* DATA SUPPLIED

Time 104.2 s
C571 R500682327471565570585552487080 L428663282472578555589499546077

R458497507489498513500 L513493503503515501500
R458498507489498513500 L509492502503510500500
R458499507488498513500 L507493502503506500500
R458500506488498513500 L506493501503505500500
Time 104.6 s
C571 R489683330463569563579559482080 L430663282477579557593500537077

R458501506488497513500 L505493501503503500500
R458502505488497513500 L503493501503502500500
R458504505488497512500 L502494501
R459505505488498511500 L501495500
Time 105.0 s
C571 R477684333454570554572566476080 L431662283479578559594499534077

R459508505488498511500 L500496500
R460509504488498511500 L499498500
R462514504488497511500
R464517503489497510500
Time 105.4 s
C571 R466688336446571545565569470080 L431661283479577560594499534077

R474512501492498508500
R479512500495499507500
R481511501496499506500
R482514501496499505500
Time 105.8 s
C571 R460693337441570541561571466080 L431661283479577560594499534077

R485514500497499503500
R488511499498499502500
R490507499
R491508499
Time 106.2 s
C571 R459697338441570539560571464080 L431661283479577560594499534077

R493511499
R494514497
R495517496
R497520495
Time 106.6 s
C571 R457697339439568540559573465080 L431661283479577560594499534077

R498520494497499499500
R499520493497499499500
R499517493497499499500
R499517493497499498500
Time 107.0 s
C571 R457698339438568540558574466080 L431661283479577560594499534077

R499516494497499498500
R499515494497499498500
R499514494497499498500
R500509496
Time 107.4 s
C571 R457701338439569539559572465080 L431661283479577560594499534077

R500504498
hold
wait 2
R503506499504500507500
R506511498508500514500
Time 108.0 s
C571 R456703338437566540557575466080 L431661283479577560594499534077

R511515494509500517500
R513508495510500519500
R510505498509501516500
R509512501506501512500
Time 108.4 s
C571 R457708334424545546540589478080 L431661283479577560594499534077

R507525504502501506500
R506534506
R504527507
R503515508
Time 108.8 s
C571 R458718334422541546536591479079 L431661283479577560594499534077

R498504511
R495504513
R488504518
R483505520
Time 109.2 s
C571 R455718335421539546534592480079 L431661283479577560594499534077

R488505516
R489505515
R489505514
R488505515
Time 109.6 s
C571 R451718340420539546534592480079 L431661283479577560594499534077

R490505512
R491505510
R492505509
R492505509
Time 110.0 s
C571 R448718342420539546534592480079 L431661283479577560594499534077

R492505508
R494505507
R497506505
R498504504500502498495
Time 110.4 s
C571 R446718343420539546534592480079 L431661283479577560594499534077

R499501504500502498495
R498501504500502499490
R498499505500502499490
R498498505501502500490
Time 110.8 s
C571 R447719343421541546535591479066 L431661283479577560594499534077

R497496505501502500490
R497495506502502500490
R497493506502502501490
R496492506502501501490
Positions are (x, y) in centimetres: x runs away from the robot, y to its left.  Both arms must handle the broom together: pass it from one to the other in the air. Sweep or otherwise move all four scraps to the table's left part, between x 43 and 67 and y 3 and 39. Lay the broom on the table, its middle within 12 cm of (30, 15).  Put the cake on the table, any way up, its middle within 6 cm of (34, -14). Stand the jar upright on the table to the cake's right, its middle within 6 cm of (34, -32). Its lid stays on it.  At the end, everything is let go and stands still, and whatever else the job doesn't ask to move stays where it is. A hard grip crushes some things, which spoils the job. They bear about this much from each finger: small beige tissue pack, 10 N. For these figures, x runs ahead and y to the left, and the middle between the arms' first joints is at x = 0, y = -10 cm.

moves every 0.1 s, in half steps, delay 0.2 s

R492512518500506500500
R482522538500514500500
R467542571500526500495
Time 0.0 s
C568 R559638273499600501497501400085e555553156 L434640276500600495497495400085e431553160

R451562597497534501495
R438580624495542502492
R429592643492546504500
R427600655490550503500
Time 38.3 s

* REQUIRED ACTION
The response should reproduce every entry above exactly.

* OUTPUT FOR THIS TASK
Time 104.2 s
C571 R500682327471565570585552487080 L428663282472578555589499546077

R458497507489498513500 L513493503503515501500
R458498507489498513500 L509492502503510500500
R458499507488498513500 L507493502503506500500
R458500506488498513500 L506493501503505500500
Time 104.6 s
C571 R489683330463569563579559482080 L430663282477579557593500537077

R458501506488497513500 L505493501503503500500
R458502505488497513500 L503493501503502500500
R458504505488497512500 L502494501
R459505505488498511500 L501495500
Time 105.0 s
C571 R477684333454570554572566476080 L431662283479578559594499534077

R459508505488498511500 L500496500
R460509504488498511500 L499498500
R462514504488497511500
R464517503489497510500
Time 105.4 s
C571 R466688336446571545565569470080 L431661283479577560594499534077

R474512501492498508500
R479512500495499507500
R481511501496499506500
R482514501496499505500
Time 105.8 s
C571 R460693337441570541561571466080 L431661283479577560594499534077

R485514500497499503500
R488511499498499502500
R490507499
R491508499
Time 106.2 s
C571 R459697338441570539560571464080 L431661283479577560594499534077

R493511499
R494514497
R495517496
R497520495
Time 106.6 s
C571 R457697339439568540559573465080 L431661283479577560594499534077

R498520494497499499500
R499520493497499499500
R499517493497499499500
R499517493497499498500
Time 107.0 s
C571 R457698339438568540558574466080 L431661283479577560594499534077

R499516494497499498500
R499515494497499498500
R499514494497499498500
R500509496
Time 107.4 s
C571 R457701338439569539559572465080 L431661283479577560594499534077

R500504498
hold
wait 2
R503506499504500507500
R506511498508500514500
Time 108.0 s
C571 R456703338437566540557575466080 L431661283479577560594499534077

R511515494509500517500
R513508495510500519500
R510505498509501516500
R509512501506501512500
Time 108.4 s
C571 R457708334424545546540589478080 L431661283479577560594499534077

R507525504502501506500
R506534506
R504527507
R503515508
Time 108.8 s
C571 R458718334422541546536591479079 L431661283479577560594499534077

R498504511
R495504513
R488504518
R483505520
Time 109.2 s
C571 R455718335421539546534592480079 L431661283479577560594499534077

R488505516
R489505515
R489505514
R488505515
Time 109.6 s
C571 R451718340420539546534592480079 L431661283479577560594499534077

R490505512
R491505510
R492505509
R492505509
Time 110.0 s
C571 R448718342420539546534592480079 L431661283479577560594499534077

R492505508
R494505507
R497506505
R498504504500502498495
Time 110.4 s
C571 R446718343420539546534592480079 L431661283479577560594499534077

R499501504500502498495
R498501504500502499490
R498499505500502499490
R498498505501502500490
Time 110.8 s
C571 R447719343421541546535591479066 L431661283479577560594499534077

R497496505501502500490
R497495506502502500490
R497493506502502501490
R496492506502501501490
Positions are (x, y) in centimetres: x runs away from the robot, y to its left.  Both arms must handle the broom together: pass it from one to the other in the air. Sweep or otherwise move all four scraps to the table's left part, between x 43 and 67 and y 3 and 39. Lay the broom on the table, its middle within 12 cm of (30, 15).  Put the cake on the table, any way up, its middle within 6 cm of (34, -14). Stand the jar upright on the table to the cake's right, its middle within 6 cm of (34, -32). Its lid stays on it.  At the end, everything is let go and stands still, and whatever else the job doesn't ask to move stays where it is. A hard grip crushes some things, which spoils the job. They bear about this much from each finger: small beige tissue pack, 10 N. For these figures, x runs ahead and y to the left, and the middle between the arms' first joints is at x = 0, y = -10 cm.

moves every 0.1 s, in half steps, delay 0.2 s

R492512518500506500500
R482522538500514500500
R467542571500526500495
Time 0.0 s
C568 R559638273499600501497501400085e555553156 L434640276500600495497495400085e431553160

R451562597497534501495
R438580624495542502492
R429592643492546504500
R427600655490550503500
Time 38.3 s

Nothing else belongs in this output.